| ARROGANCE, subst. fém. A.− Comportement fait de mépris et d'insolence, le plus souvent affectés. Parler avec arrogance, une arrogance de matamore. Synon. dédain, suffisance, superbe; anton. humilité, modestie : 1. ... rien qu'à les [tous ces « milliardaires »] apercevoir, cyniques et vautrés à leur place, on découvrait en eux, du premier coup d'œil, l'arrogance la plus affectée, un orgueil de grossièreté étalé dans tout leur maintien, et un mépris stupide et superbe, pour les arts et les élégances de la vieille Europe.

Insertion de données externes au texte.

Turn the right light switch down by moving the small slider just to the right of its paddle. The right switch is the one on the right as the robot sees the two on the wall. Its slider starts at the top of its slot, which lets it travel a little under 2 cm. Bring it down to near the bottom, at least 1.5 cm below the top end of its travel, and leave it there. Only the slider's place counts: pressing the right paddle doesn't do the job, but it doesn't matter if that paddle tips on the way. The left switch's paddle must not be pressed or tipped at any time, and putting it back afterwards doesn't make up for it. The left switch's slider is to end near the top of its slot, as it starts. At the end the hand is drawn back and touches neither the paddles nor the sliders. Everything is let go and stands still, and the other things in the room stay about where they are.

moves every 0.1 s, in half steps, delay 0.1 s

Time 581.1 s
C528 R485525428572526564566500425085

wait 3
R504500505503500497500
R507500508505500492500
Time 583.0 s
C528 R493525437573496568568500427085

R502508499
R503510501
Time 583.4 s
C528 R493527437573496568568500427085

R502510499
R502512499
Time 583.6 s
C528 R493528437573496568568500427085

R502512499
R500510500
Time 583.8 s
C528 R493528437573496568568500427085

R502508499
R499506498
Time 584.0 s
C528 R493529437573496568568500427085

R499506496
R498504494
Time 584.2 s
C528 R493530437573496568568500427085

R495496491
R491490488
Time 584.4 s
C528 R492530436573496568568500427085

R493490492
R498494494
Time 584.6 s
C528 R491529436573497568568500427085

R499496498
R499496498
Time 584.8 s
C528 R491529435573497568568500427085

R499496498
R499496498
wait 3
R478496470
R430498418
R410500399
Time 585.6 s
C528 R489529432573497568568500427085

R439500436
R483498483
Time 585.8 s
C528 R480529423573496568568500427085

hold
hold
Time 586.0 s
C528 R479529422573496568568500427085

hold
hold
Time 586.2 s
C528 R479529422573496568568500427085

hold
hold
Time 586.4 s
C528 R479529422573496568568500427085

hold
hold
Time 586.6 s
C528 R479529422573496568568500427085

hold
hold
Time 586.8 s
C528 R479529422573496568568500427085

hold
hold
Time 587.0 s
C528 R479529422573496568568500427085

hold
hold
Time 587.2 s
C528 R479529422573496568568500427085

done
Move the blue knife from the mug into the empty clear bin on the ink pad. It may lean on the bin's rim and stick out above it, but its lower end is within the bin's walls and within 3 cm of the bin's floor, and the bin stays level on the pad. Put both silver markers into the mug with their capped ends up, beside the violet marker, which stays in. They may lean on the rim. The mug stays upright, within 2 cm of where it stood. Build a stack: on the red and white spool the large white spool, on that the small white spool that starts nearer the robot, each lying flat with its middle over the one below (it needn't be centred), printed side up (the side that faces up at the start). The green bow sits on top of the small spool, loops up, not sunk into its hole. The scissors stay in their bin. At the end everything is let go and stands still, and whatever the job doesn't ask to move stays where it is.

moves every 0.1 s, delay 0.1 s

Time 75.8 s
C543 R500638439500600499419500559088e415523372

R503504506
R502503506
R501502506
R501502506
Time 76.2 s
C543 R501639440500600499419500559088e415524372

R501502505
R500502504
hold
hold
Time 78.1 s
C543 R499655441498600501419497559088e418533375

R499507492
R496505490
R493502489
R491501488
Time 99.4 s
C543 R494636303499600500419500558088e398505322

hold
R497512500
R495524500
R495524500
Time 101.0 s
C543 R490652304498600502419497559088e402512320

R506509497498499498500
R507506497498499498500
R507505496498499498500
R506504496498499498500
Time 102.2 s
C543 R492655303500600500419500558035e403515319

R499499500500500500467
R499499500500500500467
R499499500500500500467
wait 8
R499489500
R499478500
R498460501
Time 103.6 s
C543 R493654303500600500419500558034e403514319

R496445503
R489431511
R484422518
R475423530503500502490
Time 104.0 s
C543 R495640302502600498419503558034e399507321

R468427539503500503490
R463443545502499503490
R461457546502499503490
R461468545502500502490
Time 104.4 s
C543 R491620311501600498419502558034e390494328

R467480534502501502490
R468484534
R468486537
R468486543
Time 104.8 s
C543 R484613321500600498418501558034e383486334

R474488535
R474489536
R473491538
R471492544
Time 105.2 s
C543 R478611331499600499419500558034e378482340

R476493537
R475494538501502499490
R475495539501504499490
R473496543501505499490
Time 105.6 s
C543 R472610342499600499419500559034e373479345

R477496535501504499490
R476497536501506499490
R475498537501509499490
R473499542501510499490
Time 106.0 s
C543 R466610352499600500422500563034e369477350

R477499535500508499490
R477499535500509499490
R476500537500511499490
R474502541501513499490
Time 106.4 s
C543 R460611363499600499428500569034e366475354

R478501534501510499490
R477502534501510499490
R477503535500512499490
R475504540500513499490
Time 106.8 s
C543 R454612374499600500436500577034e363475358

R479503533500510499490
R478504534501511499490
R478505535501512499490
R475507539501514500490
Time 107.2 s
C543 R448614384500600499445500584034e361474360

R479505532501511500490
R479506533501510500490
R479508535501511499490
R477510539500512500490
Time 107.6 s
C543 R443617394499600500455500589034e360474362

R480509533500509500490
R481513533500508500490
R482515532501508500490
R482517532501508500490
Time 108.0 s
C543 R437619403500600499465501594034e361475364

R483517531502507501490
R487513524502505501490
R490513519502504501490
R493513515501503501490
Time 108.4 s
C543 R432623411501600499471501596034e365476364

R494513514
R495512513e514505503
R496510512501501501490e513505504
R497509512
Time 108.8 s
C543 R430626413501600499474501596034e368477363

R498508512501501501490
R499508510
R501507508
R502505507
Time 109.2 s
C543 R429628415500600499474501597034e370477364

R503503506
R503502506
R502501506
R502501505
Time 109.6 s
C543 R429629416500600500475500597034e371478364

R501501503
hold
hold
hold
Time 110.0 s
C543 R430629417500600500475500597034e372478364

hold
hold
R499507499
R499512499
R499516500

Bourges, Le Crépuscule des dieux,1884, p. 337. 2. Cette insolence était plus apparente que réelle. Sans doute, elle répondait à une disposition méprisante de son caractère; mais elle tenait encore plus à ce qu'il y avait en lui d'automatique et de guindé. Les Juifs de cette espèce ne sont point rares; et l'opinion n'est pas tendre pour eux : elle taxe d'arrogance cette raideur cassante, qui est souvent le fait d'une gaucherie incurable de corps et d'âme.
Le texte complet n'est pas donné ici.